ABSTRACT Metazoan genomes achieve complex gene control by uncoupling regulatory DNA elements from target promoters and allowing regulation at a distance. Thus, a gene can be differentially expressed in different cell types and under different environmental signals or developmental cues. How distal regulatory elements (enhancers) target specific gene promoters, how the search process is shaped by the topology of the genome in the nucleus and how enhancer-promoter interactions are facilitated by regulatory complexes that relay signals to the RNA Polymerase II and control transcription activity remains a mystery. Our goal is to understand molecular and biophysical mechanisms that enable enhancer-promoter communication in human and other mammalian cells. Towards these goals and during the period of this award we will accomplish the following: (i) visualize the dynamic communication of enhancers and target promoters simultaneously with the association of regulatory complexes and gene activity, using novel single-molecule and super-resolution approaches for non-invasive 4D imaging of structure and function of the genome in single live cells; (ii) determine mechanisms by which different classes of architectural proteins shape genome folding, enhancer- promoter communication and transcription kinetics; (iii) dissect the function and interdependencies of individual constituent enhancer elements within complex regulatory landscapes controlling cell identity genes. Our results will establish quantitative frameworks for understanding the biochemistry of transcription regulation in the crowded environment of the nucleus and for interpreting gene regulation and genome organization using soft- matter/polymer physics and related biophysical concepts. These conceptual leaps are needed to ultimately understand physical chromatin organization at sub-Mb scales, the scale most relevant for regulatory genome interactions. Our integrated structure-function approach will provide functional validation and critical tests for gene “regulation-at-a-distance” models. The proposed studies will not only provide substantial new knowledge on the mechanisms of promoter-enhancer communication but will also set the stage for further studies of the interplay of genome topology/organization and gene expression regulation.

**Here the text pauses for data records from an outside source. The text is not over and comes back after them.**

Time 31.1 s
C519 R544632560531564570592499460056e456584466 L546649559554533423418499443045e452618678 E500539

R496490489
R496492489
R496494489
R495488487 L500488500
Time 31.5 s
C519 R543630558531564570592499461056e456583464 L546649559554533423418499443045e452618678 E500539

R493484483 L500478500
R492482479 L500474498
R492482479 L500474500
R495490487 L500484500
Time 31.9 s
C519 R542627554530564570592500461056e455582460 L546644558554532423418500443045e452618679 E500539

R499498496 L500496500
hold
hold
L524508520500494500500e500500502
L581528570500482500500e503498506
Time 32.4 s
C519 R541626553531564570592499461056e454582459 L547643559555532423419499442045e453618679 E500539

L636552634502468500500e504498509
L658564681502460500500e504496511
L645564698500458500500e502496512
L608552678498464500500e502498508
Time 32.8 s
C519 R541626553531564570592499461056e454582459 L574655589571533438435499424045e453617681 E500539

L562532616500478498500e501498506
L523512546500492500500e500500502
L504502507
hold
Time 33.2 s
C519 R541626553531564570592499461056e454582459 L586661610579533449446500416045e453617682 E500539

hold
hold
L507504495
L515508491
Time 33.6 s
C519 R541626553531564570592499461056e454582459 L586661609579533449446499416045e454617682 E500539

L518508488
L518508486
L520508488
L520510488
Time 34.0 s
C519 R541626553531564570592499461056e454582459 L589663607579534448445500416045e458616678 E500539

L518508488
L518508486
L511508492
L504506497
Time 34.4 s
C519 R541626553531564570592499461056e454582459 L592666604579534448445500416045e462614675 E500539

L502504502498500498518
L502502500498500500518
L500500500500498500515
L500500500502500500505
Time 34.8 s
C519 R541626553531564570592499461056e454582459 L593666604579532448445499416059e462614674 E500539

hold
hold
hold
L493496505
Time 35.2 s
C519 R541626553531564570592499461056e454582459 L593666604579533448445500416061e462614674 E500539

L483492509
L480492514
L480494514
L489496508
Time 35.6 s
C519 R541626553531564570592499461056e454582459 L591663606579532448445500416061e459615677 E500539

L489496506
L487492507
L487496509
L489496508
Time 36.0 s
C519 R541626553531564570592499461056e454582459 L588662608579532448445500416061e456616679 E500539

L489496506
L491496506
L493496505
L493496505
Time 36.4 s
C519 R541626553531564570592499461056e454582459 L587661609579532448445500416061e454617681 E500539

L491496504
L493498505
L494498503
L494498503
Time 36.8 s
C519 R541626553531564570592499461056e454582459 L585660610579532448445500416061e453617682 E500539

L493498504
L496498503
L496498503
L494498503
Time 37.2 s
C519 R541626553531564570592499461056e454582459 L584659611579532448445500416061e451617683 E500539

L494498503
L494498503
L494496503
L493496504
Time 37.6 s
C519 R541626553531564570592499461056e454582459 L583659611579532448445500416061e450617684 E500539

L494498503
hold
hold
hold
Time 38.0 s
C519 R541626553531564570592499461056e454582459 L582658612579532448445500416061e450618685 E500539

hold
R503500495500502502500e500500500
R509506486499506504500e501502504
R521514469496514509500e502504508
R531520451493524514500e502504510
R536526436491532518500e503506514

摘要 后生动物基因组通过将调控DNA元件与靶基因解偶联实现复杂的基因控制 启动子，并允许远程调节。因此，基因可以在不同的细胞中差异表达， 类型和不同的环境信号或发展线索下。远端调控元件 （增强子）靶向特定的基因启动子，搜索过程是如何被基因组的拓扑结构塑造的 以及增强子-启动子相互作用如何通过调节复合物促进， RNA聚合酶II的信号和控制转录活性仍然是一个谜。我们的目标是 了解使人类增强子-启动子通讯的分子和生物物理机制 和其他哺乳动物细胞。为了实现这些目标，在这个奖项期间，我们将完成 （i）可视化增强子和靶启动子的动态通讯，同时使用 调节复合物和基因活性的关联，使用新的单分子和超分辨率 用于单个活细胞中基因组的结构和功能的非侵入性4D成像的方法;（ii） 确定不同类型的结构蛋白质塑造基因组折叠的机制，增强子- 启动子通讯和转录动力学;（iii）剖析个体的功能和相互依赖性 在控制细胞身份基因的复杂调控景观中的组成增强子元件。我们的结果 将建立定量框架，了解生物化学的转录调控， 拥挤的环境中的细胞核和解释基因调控和基因组组织使用软- 物质/聚合物物理学和相关的生物物理学概念。这些概念上的飞跃是必要的， 了解亚Mb尺度下的物理染色质组织，该尺度与调控基因组最相关 交互.我们的综合结构-功能方法将为以下方面提供功能验证和关键测试： 基因“远距离调节”模型。拟议的研究不仅将提供大量的新知识， 启动子-增强子通讯的机制，但也将为进一步研究 基因组拓扑/组织和基因表达调控相互作用。